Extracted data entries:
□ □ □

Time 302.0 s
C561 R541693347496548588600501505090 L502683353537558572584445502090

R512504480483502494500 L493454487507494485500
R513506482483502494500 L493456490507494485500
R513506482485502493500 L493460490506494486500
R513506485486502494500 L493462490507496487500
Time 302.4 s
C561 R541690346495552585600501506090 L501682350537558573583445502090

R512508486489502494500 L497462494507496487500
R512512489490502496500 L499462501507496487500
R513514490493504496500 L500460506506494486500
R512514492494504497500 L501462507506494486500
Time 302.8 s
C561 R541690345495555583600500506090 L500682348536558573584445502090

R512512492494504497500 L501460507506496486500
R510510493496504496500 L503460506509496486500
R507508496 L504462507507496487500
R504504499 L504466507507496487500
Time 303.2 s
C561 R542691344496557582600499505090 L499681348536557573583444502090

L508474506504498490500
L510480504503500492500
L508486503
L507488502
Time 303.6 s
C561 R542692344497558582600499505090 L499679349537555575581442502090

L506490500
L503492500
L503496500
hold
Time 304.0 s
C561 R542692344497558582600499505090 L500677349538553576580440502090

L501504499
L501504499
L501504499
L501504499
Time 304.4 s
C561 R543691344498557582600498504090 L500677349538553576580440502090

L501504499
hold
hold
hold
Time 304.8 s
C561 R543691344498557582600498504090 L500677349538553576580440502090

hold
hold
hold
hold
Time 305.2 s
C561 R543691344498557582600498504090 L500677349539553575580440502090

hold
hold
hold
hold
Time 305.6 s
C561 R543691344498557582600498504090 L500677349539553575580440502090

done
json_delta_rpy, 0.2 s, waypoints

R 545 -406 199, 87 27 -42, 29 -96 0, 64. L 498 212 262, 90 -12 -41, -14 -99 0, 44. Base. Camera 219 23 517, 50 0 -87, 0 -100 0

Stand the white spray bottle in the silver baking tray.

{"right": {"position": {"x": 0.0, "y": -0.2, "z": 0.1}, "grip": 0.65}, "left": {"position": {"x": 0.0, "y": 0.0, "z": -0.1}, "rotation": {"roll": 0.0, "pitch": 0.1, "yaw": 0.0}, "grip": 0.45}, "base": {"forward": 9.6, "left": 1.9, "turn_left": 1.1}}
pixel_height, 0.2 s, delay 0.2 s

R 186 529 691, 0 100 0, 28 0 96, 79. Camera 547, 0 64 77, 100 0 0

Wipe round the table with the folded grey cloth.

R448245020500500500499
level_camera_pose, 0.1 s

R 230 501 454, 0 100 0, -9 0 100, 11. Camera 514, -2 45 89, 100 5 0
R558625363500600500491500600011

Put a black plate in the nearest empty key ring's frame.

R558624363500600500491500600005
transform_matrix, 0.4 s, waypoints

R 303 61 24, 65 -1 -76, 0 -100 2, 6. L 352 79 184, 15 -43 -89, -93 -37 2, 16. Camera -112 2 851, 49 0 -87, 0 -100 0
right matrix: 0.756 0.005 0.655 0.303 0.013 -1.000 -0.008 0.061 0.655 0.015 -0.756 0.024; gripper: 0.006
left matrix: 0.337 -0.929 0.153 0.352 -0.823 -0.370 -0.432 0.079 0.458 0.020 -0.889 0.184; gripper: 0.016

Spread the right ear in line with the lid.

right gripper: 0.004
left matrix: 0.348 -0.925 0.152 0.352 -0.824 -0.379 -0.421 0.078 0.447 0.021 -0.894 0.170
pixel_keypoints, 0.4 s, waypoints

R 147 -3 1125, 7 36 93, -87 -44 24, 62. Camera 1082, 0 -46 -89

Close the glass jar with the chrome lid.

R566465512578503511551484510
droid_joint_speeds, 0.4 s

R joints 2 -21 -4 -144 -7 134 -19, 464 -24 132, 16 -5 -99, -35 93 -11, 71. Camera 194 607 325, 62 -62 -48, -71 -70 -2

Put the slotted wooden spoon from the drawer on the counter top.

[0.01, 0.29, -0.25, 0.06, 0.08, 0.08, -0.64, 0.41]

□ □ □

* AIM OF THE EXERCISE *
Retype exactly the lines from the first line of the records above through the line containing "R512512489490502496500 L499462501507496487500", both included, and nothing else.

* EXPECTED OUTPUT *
Time 302.0 s
C561 R541693347496548588600501505090 L502683353537558572584445502090

R512504480483502494500 L493454487507494485500
R513506482483502494500 L493456490507494485500
R513506482485502493500 L493460490506494486500
R513506485486502494500 L493462490507496487500
Time 302.4 s
C561 R541690346495552585600501506090 L501682350537558573583445502090

R512508486489502494500 L497462494507496487500
R512512489490502496500 L499462501507496487500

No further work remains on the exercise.